On the Media: Reframing the Message

May 4, 2015

Original article found on: DEEEP

Reframing the Message” is an EU-supported training and communication project implemented by three organizations in three European countries. The participating organizations are Wilde Ganzen from the Netherlands, Divoké Husy from Czech Republic and CISU – Civil Society in Development from Denmark. The three organizations’ joint application was approved by the EU in the autumn of 2012.

The project aims to strengthen the communication on development for the civil society organizations of these three countries so it reflects the structural causes of poverty in a balanced manner. The object is to produce reliable and respectful communication that will affect the citizen’s commitment to development cooperation.

“Reframing the Message” serves as best practice example on how to work ‘hands on’ with civil society organizations and their communication. It is a practical take on the various initiatives such as DEEEP4 that aims to challenge and change the existing paradigm on development.
During the two-years-project period we have found great inspiration from DARE Forum’s DEEEP project.

What paradigm was challenged? The old aid and charity paradigm which reproduces an unequal balance of power with a strong giver to a grateful receiver: the main storyline is roughly that the developing countries and their populations are perceived as poor dependent wretches with no ability to change their own way of life.

What new paradigm was developed? While civil society organisations have, through “Reframing the Message”, rejected the old paradigm, defining a new paradigm has proved more difficult.
However, a new European focus on the Global South as strong and independent communicators and storytellers has arisen. Organisations have started to listen to these voices and a new paradigm could potentially emerge from a global dialogue between citizens.

What did we learn? Across three participating countries we learned that we can address change from a practical point of view and start bottom-up with each CSO and their communication.

What is the next step? As the project expires in spring 2015, next step is not discussing what should be “reframed” but instead uniting across organizations and countries to engage citizens in global matters – like DEEEP4 works to do.

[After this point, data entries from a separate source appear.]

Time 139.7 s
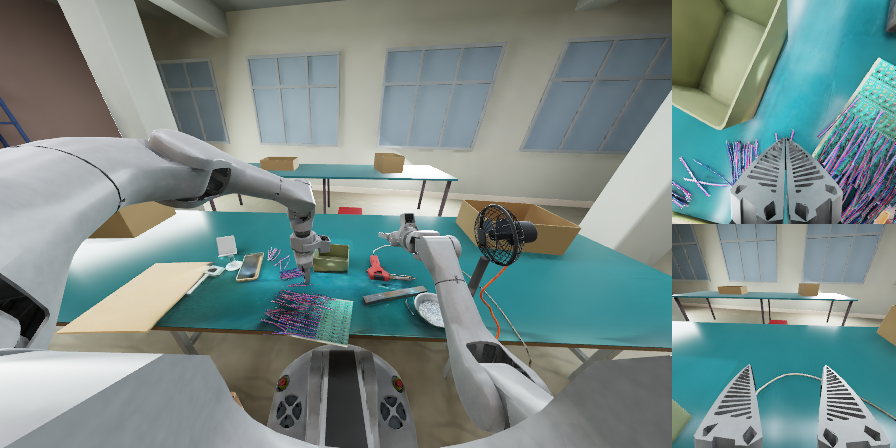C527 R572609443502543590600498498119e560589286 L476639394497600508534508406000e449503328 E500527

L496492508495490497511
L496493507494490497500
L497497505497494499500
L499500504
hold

An overall objective and two specific objectives were formulated for the project:

  • Overall objective: To change the attitude towards development cooperation among the general public through a large number of small and medium sized development organisations and groups that stress the progress made in reaching the MDGs, while depicting the need for structural change.
  • Specific objective 1: Build the capacity of these organisations in order for them to better communicate ‘Best News’ and take stronger action.
  • Specific objective 2: To achieve synergy between the three project partners through exchange of ideas, best practices and joint methodologies.

Components in the project

During the two-years-project period “Reframing the Message” offered the following activities for the participating organisations and to a larger audience:

  • A variety of different trainings, workshops and presentations. On communication strategy, storytelling, social media, smartphone as a monitoring tool, efficient websites and press work – capacity building was a key component in the project.
  • Developing an online communication toolkit in Dutch and English to be used by civil society organisations and their partners in the Global South.
  • A sub-granting pool where organisations were allocated 2,000 euro to test their new skills and approach to communication and fundraising.
  • A competition on communication products and plans in connection with a counselling program with professional communication advisors.
  • Stakeholder meetings every year in each of the three countries.
  • Raising public debate on the subject.
  • Establishing a national network for development education.
  • National actions for the “World’s Best News” campaign.

What went well

All in all the project was a success. Both in matter of project planning across three countries but certainly also in matter of participants, debate and a possible new discourse. This is what we would highlight:

  • Engaging a large number of active citizens from a variety of civil society organizations.
  • Finding a practical and ‘hands on’ approach to telling stories about developing countries.
  • The three project countries working closely with the civil society organizations and developing the project in relation to their context in order to create deeper impact.
  • Starting a buzz and maintaining the discussion on development education amongst practitioners in the three countries.
  • Establishing and using the synergy between three organisations in three countries connecting and challenging each other – also in connection with other international initiatives as DEEEP4 and The Smart CSOs Lab.

Which challenges are still to be faced?

Although we did several attempts to get the larger organisations on board we found it difficult  connecting to the organisations dependent on private fundraising – especially regarding their fundraising campaigns where the hard-hitting argument seemed to be “but photos of starving children is what get people to donate money”. Future challenges will be:

  • Engaging the large international organisations in the discourse.
  • Identifying and developing synergy between fundraising and communication in a constructive way (instead pointing fingers at each other’s shortcomings).
  • Continually to cultivate and support the national and transnational networks initiated by Reframing the Message.